Seruni bergeming menatap Simbok. “Kok malah diam?”
            “Malas, Mbok,” jawab Seruni
            “Ayo, bangun. Kalau nggak mau jalan-jalan ya sudah, kamu bantu Simbok masak saja,” tawar Simbok. Masih dengan perasaan malas, Seruni beranjak dari tempat tidurnya. Rambut panjangnya berantakan. Kedua tangannya mendekap tubuhnya sendiri guna menghalau hawa dingin.
            “Nduk, nanti siang kamu temani Simbok ke kantor Pak Kades ya?”
            “Untuk apa datang ke sana, Mbok? Ada keperluan apa?”
            “Simbok juga kurang tau. Kata Yu Darmi, kemarin kamu dicari Pak Kades, Nduk. Tapi nggak tau ada urusan apa.”
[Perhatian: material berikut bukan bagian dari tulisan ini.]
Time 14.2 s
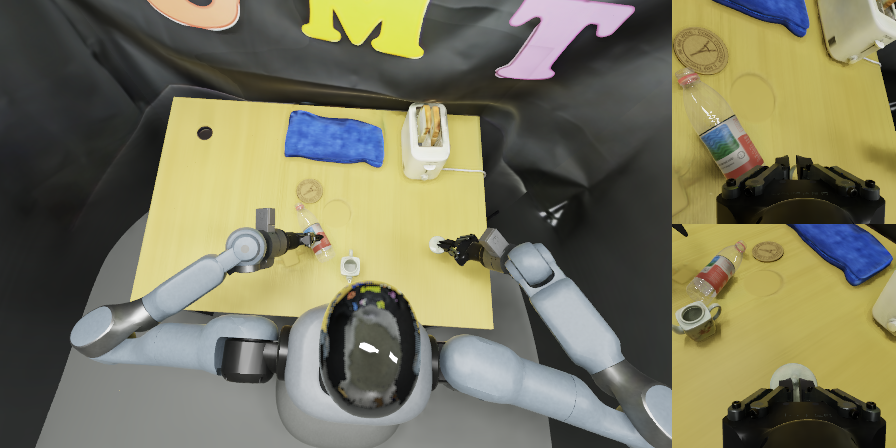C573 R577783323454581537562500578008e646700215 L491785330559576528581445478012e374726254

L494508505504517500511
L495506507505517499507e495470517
            “Saya, Mbok? Kok?” Seruni bingung. Pak Kades mencarinya? Sejak kapan dia jadi orang penting sampai-sampai seorang Kades pun mencarinya?
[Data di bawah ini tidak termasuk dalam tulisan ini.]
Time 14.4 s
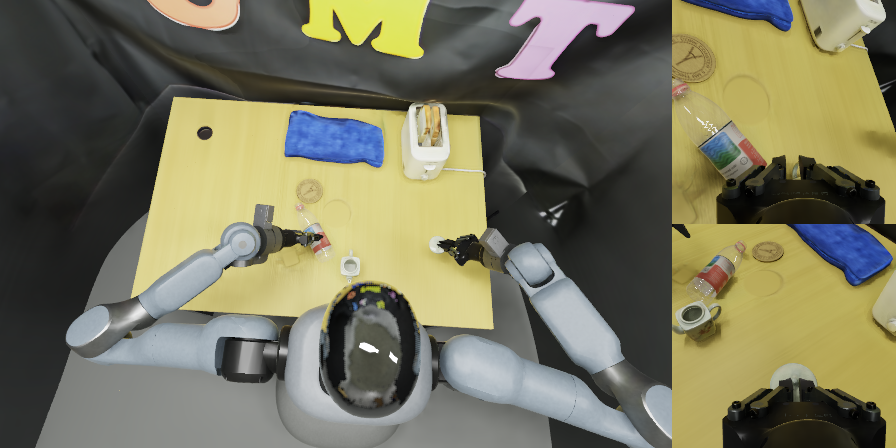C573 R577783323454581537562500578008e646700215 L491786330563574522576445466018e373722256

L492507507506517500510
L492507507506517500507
            “Nuwun sewu,” sebuah suara yang akrab ditelinga Seruni akhir-akhir ini membuyarkan lamunannya. Laki-laki itu. Berdiri diambang pintu dapur dengan rambut basah. Titik-titik air masih terlihat belum mengering disekitar alis dan bulu matanya yang cukup lentik.
            “Ya? Ada apa, Mas?” tanya Simbok ramah.
            “Kiblat ke arah mana ya?”
            “Oh, ke arah sana mas. Searah dengan arah muka rumah ini.”
            Seruni melongo. “Laki-laki itu mau sholat?” gumamnya.
            Siang begitu terik. Namun tubuh Seruni serasa membeku. Pikirannya kosong. Angin yang dihembuskan kipas angin yang berputar tepat diatas kepalanya rasanya mampu membuat Seruni menggigil. Saat ini ruang kerja Pak Kades laksana pengadilan baginya. Dan kabar yang baru saja beliau sampaikan adalah vonis hukuman yang begitu berat hingga membuatnya tak berkutik.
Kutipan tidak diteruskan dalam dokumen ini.